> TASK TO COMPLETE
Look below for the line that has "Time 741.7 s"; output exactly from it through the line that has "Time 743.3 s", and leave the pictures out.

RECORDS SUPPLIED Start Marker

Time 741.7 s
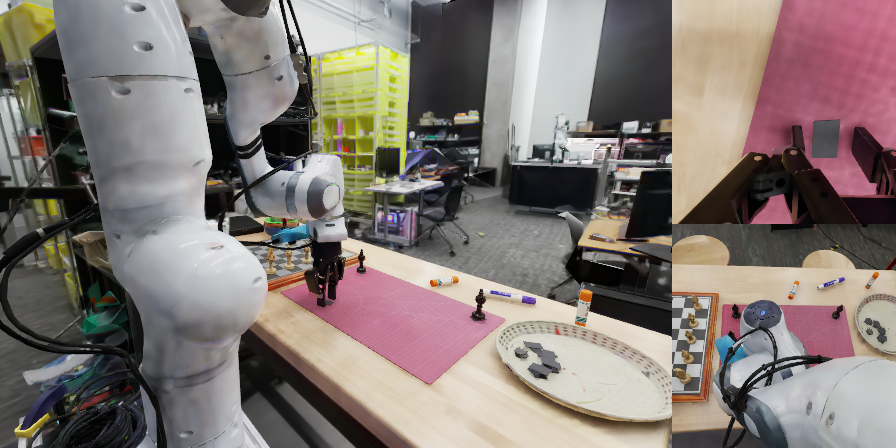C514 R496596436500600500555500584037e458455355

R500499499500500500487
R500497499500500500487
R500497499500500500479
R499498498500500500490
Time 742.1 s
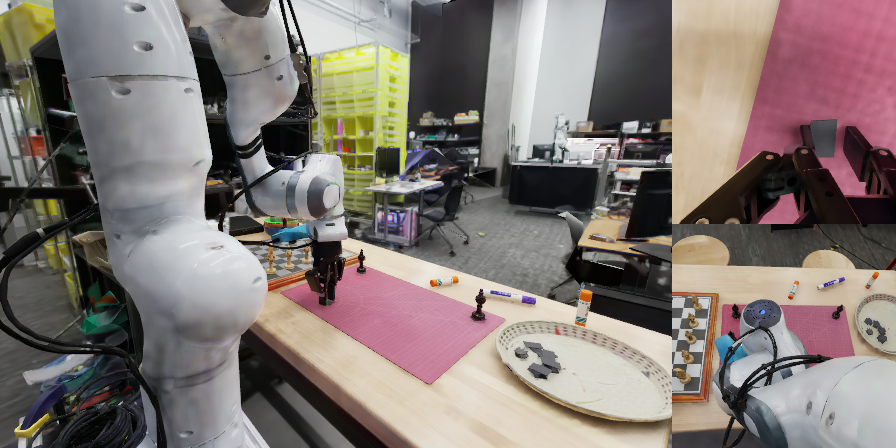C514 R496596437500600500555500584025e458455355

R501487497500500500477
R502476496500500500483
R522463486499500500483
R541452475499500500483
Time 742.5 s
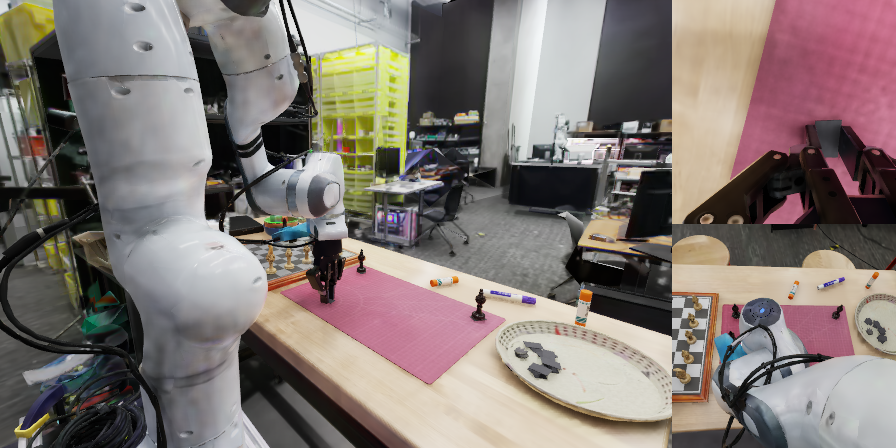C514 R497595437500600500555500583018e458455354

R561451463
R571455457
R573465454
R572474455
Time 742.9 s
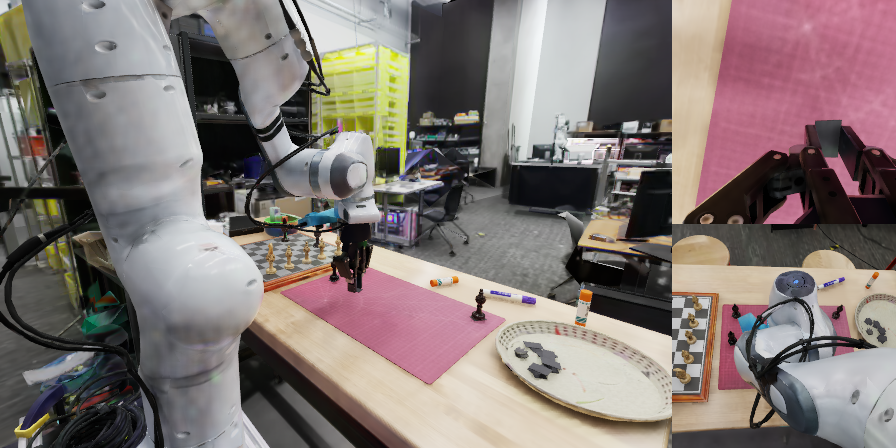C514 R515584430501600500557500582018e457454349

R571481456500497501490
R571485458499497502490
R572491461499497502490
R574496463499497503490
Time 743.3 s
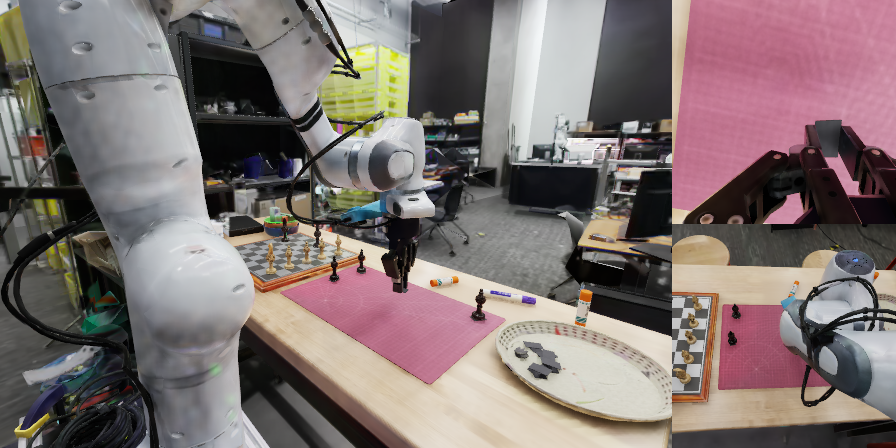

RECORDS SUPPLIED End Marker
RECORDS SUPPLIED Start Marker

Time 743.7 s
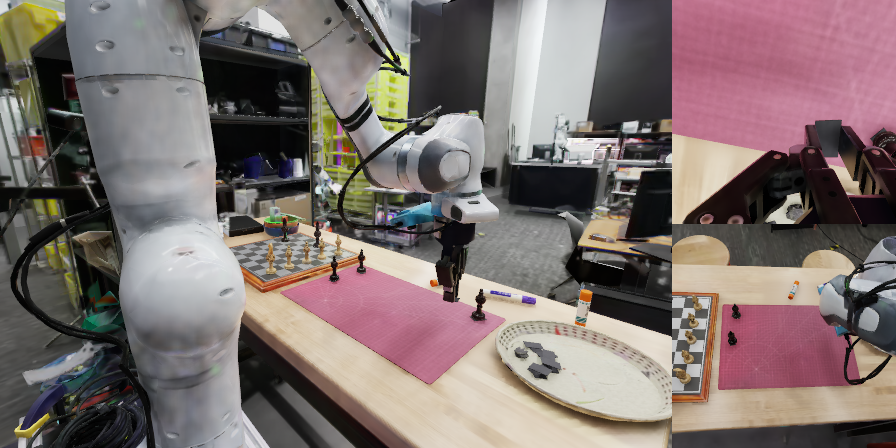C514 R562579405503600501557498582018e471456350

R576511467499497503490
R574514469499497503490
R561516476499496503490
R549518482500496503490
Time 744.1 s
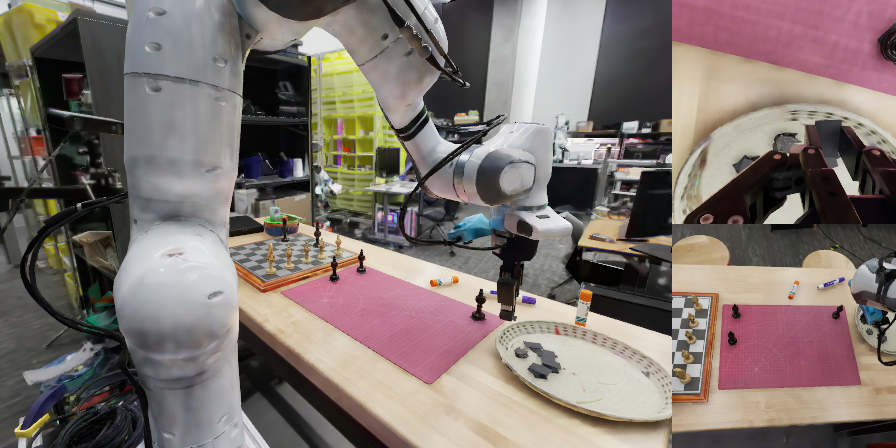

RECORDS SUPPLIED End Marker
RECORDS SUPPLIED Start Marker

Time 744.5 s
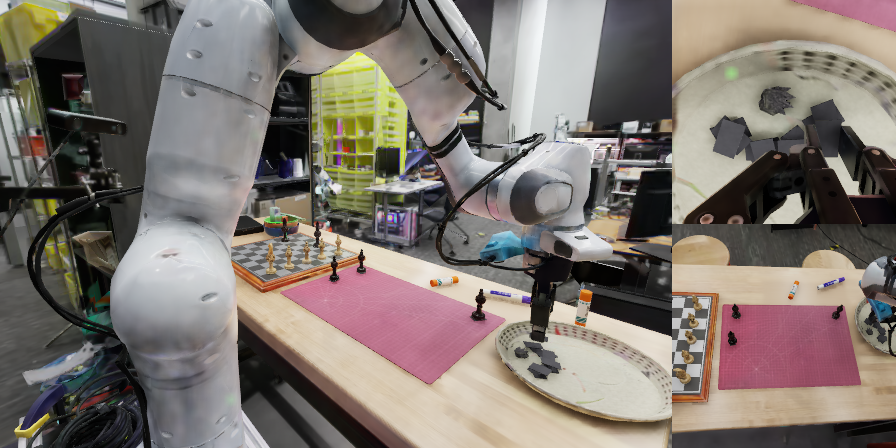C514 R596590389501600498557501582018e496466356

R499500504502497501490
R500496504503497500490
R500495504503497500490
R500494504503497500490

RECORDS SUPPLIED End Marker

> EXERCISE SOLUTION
Time 741.7 s
C514 R496596436500600500555500584037e458455355

R500499499500500500487
R500497499500500500487
R500497499500500500479
R499498498500500500490
Time 742.1 s
C514 R496596437500600500555500584025e458455355

R501487497500500500477
R502476496500500500483
R522463486499500500483
R541452475499500500483
Time 742.5 s
C514 R497595437500600500555500583018e458455354

R561451463
R571455457
R573465454
R572474455
Time 742.9 s
C514 R515584430501600500557500582018e457454349

R571481456500497501490
R571485458499497502490
R572491461499497502490
R574496463499497503490
Time 743.3 s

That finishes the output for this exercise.